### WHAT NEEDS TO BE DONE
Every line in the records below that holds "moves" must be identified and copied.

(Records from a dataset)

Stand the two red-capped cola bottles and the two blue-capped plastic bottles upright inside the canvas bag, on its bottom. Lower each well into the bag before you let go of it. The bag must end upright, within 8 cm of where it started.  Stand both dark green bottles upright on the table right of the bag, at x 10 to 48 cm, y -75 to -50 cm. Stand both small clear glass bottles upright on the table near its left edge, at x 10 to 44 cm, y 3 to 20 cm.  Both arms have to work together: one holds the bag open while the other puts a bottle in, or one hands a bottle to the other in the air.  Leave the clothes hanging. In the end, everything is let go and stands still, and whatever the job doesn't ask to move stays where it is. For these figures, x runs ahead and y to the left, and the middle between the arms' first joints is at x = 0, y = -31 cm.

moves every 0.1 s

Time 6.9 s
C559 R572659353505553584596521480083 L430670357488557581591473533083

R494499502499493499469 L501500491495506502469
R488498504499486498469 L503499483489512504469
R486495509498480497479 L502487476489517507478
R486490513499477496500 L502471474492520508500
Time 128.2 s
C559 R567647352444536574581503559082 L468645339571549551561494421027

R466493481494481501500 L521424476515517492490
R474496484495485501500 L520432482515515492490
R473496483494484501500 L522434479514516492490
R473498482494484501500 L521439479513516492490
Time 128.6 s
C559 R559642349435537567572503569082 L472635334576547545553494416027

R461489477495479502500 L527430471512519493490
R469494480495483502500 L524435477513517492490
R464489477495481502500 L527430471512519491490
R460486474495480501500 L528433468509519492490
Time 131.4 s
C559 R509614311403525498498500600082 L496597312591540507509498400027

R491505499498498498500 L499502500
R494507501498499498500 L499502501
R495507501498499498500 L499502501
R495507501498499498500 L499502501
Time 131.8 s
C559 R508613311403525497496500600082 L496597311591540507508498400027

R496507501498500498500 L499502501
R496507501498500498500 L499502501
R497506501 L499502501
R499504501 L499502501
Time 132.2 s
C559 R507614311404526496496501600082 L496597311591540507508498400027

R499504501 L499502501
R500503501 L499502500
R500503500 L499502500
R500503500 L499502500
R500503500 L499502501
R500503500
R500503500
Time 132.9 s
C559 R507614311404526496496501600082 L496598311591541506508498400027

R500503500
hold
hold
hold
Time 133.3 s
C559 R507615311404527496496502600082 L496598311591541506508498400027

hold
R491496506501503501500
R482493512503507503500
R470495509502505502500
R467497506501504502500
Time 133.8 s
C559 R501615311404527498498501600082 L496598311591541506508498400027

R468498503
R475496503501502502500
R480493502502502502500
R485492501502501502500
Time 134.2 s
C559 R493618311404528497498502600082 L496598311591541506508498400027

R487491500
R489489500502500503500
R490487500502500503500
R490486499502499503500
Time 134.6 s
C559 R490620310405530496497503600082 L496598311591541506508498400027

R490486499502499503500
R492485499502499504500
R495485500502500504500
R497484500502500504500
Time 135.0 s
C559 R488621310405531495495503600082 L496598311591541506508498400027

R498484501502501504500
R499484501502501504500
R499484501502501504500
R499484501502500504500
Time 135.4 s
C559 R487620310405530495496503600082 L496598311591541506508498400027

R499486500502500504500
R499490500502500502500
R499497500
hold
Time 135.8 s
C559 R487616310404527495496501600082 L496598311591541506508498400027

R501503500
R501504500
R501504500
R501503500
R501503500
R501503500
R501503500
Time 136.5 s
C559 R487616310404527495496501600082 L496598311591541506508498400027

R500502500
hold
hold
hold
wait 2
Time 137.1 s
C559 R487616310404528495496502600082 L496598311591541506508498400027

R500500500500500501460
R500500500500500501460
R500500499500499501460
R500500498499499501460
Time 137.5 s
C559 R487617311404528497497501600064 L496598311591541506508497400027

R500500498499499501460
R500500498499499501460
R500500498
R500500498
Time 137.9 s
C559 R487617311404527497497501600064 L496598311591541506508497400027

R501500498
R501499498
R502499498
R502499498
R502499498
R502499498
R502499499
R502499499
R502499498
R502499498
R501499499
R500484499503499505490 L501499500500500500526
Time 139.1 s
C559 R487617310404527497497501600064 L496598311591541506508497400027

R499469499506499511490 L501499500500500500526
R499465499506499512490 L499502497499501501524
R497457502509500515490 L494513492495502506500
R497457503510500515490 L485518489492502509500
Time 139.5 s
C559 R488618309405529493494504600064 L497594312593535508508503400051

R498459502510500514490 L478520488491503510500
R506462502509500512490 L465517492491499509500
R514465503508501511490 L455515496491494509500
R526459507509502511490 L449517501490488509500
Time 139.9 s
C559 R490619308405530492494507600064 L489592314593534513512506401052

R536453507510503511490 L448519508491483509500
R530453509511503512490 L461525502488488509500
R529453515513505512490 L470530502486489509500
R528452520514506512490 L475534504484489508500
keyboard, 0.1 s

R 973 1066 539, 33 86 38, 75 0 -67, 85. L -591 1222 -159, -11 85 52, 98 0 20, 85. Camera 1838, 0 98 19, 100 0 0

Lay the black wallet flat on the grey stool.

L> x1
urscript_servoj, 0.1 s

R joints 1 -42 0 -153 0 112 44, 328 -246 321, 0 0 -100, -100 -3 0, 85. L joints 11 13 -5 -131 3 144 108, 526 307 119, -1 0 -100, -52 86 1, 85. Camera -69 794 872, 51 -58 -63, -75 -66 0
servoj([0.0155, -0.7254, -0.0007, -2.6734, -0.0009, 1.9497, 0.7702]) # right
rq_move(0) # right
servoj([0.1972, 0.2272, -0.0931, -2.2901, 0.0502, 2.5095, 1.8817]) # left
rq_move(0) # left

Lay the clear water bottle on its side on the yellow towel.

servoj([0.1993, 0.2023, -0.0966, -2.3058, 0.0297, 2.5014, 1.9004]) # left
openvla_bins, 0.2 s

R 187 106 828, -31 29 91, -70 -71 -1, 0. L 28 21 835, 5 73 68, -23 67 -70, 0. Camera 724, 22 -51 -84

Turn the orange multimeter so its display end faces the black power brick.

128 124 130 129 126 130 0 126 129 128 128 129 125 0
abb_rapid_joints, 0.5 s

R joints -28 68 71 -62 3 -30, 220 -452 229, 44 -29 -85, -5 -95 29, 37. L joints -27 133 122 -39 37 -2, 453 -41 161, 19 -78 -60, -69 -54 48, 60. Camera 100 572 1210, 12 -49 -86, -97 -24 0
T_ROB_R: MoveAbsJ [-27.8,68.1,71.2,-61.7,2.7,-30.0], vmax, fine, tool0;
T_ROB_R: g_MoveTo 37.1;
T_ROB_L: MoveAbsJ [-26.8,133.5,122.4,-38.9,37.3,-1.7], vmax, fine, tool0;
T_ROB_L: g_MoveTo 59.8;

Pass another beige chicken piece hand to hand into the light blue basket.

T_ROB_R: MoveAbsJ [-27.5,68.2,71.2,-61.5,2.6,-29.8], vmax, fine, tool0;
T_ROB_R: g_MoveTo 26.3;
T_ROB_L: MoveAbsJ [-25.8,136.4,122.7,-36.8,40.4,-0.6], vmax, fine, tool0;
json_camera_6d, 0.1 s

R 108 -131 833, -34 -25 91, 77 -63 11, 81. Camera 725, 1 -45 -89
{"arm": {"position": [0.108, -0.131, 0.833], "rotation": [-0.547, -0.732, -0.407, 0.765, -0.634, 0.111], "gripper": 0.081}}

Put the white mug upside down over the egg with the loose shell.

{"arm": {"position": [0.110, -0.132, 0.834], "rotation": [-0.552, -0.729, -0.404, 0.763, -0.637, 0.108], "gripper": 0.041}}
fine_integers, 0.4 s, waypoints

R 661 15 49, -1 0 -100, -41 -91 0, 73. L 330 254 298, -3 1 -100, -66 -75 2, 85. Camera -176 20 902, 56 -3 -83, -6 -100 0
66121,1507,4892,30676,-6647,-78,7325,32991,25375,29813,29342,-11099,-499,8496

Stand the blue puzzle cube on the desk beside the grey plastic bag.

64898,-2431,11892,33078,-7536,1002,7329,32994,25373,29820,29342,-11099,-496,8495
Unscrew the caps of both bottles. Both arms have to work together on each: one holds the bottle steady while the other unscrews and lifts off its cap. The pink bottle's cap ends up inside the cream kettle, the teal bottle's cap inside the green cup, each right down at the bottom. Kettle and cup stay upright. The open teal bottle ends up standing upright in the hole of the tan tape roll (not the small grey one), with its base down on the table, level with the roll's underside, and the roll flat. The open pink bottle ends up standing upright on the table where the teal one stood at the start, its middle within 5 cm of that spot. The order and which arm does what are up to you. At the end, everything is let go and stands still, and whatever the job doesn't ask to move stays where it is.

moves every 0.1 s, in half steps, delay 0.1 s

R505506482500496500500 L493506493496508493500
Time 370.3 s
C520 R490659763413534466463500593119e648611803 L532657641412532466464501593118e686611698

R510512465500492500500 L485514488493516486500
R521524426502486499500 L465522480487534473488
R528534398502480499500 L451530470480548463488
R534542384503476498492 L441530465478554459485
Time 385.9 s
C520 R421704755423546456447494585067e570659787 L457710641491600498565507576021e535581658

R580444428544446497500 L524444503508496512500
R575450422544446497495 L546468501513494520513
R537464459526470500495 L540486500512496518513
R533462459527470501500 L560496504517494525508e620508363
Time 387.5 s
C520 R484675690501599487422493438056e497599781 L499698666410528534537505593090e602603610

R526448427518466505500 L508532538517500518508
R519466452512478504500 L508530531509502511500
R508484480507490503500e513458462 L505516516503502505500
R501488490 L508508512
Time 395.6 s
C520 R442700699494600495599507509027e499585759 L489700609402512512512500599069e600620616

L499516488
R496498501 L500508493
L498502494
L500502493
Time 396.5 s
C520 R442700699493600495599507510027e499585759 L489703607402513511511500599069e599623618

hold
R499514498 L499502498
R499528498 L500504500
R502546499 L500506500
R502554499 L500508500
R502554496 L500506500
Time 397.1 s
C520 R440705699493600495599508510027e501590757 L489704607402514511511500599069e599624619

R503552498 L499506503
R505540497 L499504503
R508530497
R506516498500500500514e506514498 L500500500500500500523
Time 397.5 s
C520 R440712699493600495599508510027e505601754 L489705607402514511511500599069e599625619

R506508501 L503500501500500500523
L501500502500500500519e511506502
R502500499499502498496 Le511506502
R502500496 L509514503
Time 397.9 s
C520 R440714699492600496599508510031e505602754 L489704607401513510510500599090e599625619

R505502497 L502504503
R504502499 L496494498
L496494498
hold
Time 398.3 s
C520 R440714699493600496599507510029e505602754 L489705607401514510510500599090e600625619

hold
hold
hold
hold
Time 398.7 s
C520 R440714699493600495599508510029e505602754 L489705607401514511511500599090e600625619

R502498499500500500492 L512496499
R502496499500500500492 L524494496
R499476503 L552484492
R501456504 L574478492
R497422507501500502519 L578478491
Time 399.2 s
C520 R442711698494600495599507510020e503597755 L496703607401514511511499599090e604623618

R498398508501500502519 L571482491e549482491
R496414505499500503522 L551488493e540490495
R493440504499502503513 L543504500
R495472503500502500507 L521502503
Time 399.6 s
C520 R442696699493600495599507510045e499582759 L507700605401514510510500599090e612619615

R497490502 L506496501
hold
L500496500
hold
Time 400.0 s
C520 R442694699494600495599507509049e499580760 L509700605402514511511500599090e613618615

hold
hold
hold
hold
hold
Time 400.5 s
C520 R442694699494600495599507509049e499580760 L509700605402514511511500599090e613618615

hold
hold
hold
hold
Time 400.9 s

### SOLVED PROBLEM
moves every 0.1 s
moves every 0.1 s, in half steps, delay 0.1 s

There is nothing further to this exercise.